| Video Annotation The Scenario
 
  The coach is concerned that though the team has won 9 of its last 10
    games, it has done so on the strength of the field goal kicker. The offense has been
    unable to reliably move the ball once inside the "red zone" --- the area of the
    field inside the opponent's 20 yard line. 
 In preparation for the big game next week, the head coach asks the Video Athletic
    Coordinator (VAC) for some compilation tapes. The tapes should contain every offensive
    play over the last three years in which the ball is within the red zone, it is 2nd or 3rd
    down, there is more than 5 yards to go, and the team executed a running play. Furthermore,
    since he is going to use the tapes to review particular plays with the team, he'd like to
    separate the draw plays from the sweeps from the traps. The VAC types the necessary
    information into the computer, and a short while later hands the coach the separate tapes
    he asked for.
 Football Annotation
 The coaching scenario above is not fiction. Every university
    with a significant football program as well as every professional football team has a
    Video Athletic Coordinator and a video database of all the games played. The video is
    recorded using a camera with a high vantage point that is controlled by a cameraman tasked
    with keeping all the players in the field of view. Using specialized database software,
    the VAC manually annotates every play, recording attributes such as yard line, down, yards
    to go, formation, type of play executed, and result. These descriptions, along with
    timecode information, are used to automatically edit input tapes into the necessary
    compilations. The NFL has recently converted to using all digital media so that the video
    can be accessed and viewed directly from a computer.
 
 Video Annotation
 
 Video annotation is the task of generating such descriptions.
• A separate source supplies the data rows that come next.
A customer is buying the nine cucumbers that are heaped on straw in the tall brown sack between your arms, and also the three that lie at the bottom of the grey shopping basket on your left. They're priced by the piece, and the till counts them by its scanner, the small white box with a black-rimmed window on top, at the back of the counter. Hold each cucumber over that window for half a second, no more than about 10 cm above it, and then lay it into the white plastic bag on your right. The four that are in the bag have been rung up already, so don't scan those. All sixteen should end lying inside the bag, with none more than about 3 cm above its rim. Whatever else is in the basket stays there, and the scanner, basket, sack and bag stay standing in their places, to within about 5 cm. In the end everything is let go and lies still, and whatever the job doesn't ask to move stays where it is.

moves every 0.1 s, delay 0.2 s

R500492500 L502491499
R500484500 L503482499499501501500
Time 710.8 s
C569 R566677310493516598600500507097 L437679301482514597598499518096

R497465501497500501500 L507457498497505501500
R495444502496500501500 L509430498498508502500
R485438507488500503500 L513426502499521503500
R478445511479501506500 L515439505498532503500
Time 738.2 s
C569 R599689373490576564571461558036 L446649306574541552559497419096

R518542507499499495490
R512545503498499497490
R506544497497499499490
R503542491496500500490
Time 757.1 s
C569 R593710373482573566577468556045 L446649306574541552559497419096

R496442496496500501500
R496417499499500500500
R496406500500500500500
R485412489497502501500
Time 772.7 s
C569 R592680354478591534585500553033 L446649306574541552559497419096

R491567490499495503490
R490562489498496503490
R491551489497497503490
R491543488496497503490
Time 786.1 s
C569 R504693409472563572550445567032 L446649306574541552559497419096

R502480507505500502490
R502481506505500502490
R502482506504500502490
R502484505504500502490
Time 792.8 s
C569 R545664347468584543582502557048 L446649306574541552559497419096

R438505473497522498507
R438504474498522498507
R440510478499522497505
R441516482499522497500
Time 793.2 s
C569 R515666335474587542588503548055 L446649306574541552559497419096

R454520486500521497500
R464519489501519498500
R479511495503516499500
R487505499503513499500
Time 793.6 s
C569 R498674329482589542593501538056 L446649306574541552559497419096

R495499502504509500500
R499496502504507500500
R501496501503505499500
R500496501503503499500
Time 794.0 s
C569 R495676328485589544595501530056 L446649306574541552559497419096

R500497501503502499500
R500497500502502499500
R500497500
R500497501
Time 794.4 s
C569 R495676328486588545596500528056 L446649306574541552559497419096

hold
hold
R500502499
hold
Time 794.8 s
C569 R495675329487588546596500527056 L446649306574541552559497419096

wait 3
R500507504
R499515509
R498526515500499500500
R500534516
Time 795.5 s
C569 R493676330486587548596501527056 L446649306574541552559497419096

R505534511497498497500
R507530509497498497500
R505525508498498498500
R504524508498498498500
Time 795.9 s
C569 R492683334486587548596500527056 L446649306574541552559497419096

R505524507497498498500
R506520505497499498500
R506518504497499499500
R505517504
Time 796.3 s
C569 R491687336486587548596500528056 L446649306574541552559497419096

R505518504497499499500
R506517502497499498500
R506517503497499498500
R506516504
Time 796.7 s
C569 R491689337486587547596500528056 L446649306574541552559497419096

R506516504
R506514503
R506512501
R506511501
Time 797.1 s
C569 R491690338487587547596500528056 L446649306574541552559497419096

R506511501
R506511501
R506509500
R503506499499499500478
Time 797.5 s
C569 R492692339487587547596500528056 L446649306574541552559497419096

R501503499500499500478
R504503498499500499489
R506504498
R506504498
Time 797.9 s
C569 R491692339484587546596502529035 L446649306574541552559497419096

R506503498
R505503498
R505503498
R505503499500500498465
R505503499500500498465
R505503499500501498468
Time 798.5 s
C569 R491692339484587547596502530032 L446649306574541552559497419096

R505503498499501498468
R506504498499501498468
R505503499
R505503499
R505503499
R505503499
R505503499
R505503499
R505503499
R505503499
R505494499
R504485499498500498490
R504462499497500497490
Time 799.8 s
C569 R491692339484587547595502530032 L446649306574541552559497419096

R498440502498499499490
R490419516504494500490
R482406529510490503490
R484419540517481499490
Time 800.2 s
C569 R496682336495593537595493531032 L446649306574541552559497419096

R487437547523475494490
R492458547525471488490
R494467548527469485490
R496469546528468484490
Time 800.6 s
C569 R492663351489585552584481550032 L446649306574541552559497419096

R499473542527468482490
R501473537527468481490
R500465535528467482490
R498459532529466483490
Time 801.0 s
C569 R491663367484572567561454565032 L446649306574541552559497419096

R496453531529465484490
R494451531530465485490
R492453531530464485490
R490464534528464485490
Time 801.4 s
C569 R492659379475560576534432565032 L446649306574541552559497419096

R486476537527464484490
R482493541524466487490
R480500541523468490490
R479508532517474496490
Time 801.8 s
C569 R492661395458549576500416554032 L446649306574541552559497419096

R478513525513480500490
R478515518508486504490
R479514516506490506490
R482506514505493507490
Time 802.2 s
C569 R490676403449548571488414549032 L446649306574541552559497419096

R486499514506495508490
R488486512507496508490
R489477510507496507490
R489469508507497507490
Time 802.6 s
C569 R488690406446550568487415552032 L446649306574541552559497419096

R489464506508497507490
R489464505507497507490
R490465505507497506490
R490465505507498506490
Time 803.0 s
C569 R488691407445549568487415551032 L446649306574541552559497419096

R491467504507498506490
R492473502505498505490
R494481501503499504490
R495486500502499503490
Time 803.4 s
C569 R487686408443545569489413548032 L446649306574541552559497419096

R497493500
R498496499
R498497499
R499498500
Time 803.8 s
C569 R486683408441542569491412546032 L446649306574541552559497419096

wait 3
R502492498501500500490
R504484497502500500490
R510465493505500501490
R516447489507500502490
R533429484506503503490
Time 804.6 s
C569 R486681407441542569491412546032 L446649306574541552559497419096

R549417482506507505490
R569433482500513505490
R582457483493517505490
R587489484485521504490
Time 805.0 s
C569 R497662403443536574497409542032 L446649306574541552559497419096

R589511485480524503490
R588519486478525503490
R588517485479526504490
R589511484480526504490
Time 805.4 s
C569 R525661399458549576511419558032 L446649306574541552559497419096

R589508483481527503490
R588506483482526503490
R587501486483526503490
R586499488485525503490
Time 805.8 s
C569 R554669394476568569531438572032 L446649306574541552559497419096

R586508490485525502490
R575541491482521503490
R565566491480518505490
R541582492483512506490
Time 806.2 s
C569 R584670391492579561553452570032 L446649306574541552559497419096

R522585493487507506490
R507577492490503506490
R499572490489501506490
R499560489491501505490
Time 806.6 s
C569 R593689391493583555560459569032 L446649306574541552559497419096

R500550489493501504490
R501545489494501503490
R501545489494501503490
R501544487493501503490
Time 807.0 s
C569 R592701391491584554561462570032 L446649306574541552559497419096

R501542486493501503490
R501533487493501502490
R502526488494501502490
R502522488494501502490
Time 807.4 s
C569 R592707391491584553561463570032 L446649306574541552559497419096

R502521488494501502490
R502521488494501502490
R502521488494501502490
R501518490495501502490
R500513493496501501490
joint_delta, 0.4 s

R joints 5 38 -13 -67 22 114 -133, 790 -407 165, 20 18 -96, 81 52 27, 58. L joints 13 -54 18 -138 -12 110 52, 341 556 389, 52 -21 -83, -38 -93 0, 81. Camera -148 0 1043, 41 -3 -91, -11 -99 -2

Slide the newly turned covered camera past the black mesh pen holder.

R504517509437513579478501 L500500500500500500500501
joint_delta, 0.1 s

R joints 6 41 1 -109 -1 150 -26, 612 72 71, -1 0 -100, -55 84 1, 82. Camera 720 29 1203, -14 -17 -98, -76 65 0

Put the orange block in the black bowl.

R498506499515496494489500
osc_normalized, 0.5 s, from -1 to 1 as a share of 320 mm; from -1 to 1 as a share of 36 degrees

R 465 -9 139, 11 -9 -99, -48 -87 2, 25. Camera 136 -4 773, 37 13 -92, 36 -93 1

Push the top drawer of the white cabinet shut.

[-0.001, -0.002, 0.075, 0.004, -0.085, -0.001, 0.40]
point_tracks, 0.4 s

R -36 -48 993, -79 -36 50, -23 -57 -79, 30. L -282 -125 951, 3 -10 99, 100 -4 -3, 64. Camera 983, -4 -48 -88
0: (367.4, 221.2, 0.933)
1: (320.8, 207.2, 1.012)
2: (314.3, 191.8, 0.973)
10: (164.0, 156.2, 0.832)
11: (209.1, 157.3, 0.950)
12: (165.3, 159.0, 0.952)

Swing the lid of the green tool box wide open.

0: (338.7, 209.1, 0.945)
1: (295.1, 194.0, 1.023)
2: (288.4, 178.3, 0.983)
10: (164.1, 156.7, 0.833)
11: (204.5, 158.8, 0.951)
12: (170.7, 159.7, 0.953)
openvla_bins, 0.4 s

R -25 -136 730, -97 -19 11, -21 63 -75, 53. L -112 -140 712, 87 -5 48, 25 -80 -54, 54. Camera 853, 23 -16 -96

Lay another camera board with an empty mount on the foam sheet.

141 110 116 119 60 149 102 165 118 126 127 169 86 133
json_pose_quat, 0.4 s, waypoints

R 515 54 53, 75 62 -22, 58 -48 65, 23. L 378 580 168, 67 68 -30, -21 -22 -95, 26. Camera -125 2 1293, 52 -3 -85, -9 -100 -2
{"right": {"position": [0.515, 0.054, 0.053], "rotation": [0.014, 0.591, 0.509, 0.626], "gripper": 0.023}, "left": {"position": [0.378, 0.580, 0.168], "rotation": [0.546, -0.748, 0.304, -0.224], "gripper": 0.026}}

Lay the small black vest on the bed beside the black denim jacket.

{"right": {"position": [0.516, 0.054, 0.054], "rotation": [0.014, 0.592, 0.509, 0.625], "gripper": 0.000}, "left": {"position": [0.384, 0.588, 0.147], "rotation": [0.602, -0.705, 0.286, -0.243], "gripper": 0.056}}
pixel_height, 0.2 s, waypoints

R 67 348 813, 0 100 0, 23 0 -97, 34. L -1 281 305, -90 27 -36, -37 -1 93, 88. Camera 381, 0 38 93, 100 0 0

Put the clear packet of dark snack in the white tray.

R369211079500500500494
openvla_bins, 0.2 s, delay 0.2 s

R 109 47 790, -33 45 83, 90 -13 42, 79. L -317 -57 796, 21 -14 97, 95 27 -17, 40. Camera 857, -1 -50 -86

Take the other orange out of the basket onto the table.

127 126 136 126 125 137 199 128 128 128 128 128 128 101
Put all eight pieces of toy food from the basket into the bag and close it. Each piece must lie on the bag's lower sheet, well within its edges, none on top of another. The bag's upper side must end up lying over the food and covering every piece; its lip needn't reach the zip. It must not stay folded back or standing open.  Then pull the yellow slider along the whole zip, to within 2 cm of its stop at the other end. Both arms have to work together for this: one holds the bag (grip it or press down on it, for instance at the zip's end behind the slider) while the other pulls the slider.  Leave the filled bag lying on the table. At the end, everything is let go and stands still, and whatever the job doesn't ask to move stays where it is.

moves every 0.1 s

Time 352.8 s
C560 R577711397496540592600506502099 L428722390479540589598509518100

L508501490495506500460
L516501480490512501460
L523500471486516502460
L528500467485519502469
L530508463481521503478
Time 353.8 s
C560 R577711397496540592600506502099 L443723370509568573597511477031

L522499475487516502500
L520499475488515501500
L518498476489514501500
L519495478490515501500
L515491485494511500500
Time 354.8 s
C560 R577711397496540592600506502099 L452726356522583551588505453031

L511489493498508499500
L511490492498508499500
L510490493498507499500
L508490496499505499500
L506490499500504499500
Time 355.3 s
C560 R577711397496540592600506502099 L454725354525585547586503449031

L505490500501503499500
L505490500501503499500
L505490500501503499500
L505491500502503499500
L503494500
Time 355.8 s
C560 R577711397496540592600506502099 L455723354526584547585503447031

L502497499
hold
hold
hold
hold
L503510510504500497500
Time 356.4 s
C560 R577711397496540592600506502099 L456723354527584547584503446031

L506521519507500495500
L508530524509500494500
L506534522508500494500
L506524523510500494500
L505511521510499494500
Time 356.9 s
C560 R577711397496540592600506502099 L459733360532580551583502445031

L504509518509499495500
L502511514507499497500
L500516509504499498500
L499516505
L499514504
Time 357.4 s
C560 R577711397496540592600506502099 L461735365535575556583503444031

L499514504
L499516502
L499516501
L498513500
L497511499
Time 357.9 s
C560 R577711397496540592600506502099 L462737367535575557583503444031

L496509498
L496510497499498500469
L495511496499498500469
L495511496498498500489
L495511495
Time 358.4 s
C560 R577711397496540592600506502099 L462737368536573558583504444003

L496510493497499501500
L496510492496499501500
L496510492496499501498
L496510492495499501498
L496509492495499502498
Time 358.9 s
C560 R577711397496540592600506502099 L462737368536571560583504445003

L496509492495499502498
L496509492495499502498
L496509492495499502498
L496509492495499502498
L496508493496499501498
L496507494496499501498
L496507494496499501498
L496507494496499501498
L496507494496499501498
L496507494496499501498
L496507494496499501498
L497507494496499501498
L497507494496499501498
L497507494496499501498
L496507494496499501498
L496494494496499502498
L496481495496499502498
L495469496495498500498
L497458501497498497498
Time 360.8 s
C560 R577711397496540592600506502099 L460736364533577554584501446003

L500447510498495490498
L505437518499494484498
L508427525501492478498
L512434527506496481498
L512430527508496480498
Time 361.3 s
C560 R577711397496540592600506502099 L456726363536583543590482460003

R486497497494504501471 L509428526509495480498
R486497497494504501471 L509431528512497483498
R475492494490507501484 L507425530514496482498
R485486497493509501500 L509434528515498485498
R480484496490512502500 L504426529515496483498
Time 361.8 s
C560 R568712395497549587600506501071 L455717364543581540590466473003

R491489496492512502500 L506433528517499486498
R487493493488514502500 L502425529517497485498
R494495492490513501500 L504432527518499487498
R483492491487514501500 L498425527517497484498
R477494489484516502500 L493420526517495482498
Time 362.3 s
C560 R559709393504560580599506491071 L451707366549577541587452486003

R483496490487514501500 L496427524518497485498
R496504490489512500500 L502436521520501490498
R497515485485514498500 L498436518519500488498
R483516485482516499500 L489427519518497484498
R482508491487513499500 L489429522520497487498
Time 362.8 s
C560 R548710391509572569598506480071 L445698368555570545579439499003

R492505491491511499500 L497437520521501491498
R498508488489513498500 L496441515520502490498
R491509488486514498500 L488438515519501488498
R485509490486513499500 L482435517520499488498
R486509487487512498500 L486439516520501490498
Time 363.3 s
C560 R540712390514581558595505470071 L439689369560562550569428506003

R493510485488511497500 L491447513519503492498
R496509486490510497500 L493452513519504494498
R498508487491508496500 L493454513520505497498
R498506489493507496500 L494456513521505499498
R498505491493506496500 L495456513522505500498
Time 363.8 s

    It is different than conventional computer vision image understanding in that one is
    primarily interested in what is happening in a scene, as opposed to what is in the scene.
    The goal is to describe the behavior or action that takes place in a manner relevant to
    the domain. In the "football domain," we would like to build a computer system
    that will automatically annotate video automatically or provide a semi-automatic process
    for the VAC.
 
 Video annotation is a problem that will become much more important in the next few years
    as video databases begin to grow and methods must be developed for automatic database
    summary, analysis, and retrieval. Other annotation problems being studied in the Vision
    and Modeling Group of the MIT Media Lab include dance steps and human gesture .
 
 We have chosen to study the automatic annotation of football plays for four reasons: (1)
    football has a known descriptive language, (2), football has a rich set of domain rules
    and domain expectations, (3), football annotation is a real-world problem, and (4) it's
    fun.
 
 
  The
    descriptive language is the football playbook. Players, coaches, and fans have developed a
    categorization system that includes virtually all possible plays . The classification
    problem is difficult, however, because distinctions between play types can be subtle and
    there is a significant amount of variation of player movement between plays within the
    same category. Fortunately, a football game is governed by the rules of the game and
    expected events. These rules and likelihoods must be used to identify the key events in a
    play that can be used to assign the most appropriate play label. 
 Automatic or semi-automatic video annotation is not the prototypical computer vision
    problem, but it will become increasingly important as access to video databases increases.
 
 Annotation Input
 
 An automatic football annotation system must have some input
    data upon which to make a preliminary play hypothesis. In the football annotation problem,
    we are using player trajectories. In the first stage of our annotation project, we have
    implemented a computer vision football-player tracker that uses contextual knowledge to
    track football players as they move around a field.
 
 Applications
 
 A football play annotation system has many uses from generating
    "chalkboard" diagrams for network newscasters (better than the current
    chalkboard systems) to home "call-the-play" television sets that score living
    room coaches on how well they predict each play. The most direct application is to aid the
    VAC in the tedious play annotation task and to provide better data to professional,
    college, and high school coaches.